MGM Applause Detection - AudiovisualMetadataPlatform/amp_documentation GitHub Wiki

  1. AMP: Audiovisual Metadata Platform
  2. Documentation
  3. Archived Pages
  4. Phase 2 MGM Evaluations

MGM - Applause Detection

Category description and use cases

Workflow example:

Output standard

Summary: An array of segments, each with a start and end. Start and end are timestamps in seconds.
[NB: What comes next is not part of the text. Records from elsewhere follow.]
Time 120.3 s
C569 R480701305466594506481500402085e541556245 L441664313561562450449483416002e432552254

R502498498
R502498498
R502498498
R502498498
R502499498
The label may be one of "applause" or "non-applause."


Element Datatype Obligation Definition media object required Wrapper for metadata about the source media file. media.filename string required Filename of the source file. media.duration string required The duration of the source file audio. segments array required Wrapper for segments of silence, speech, or audio. segments[*] object optional A segment of silence, speech, or audio. segments[*].label string required The type of segment: applause or non-applause segments[*].start string required Start time in seconds. segments[*].end string required End time in seconds.


JSON Schema

Schema[[ ][Expand source]][]

{
    "$schema": "http://json-schema.org/schema#",
    "type": "object",
    "title": "Applause Detection Schema",
    "required": [
        "media",
        "segments"
    ],
    "properties": {
        "media": {
            "type": "object",
            "title": "Media",
            "description": "Wrapper for metadata about the source media file.",
            "required": [
                "filename",
                "duration"
            ],
            "properties": {
                "filename": {
                    "type": "string",
                    "title": "Filename",
                    "description": "Filename of the source file.",
                    "default": "",
                    "examples": [
                        "myfile.wav"
                    ]
                },
                "duration": {
                    "type": "string",
                    "title": "Duration",
                    "description": "Duration of the source file audio.",
                    "default": "",
                    "examples": [
                        "25.888"
                    ]
                }
            }
        },
        "segments": {
            "type": "array",
            "title": "Segments",
            "description": "Segments of silence, speech, or audio.",
            "items": {
                "type": "object",
                "required": [
                    "label",
                    "start",
                    "end"         
                ],
                "properties": {
                    "label": {
                      "type": "string",
                      "title": "Label",
                      "description": "The type of sound",
                      "enum": [
                          "applause",
                          "non-applause"
                      ]
                    }
                }
            }
        }
    }
}

Sample output

Sample Output[[ ][Expand source]][]

{
  "media": {
    "filename": "name.wav",
    "duration": "300"
  },
  "segments":[
    {
        "label": "non-applause",
        "start": 0.0,
        "end": 198.37
    },
    {
        "label": "applause",
        "start": 198.38,
        "end": 206.04
    }
  ]
}

Recommended tool(s)

Acoustic Classification Segmentation (custom)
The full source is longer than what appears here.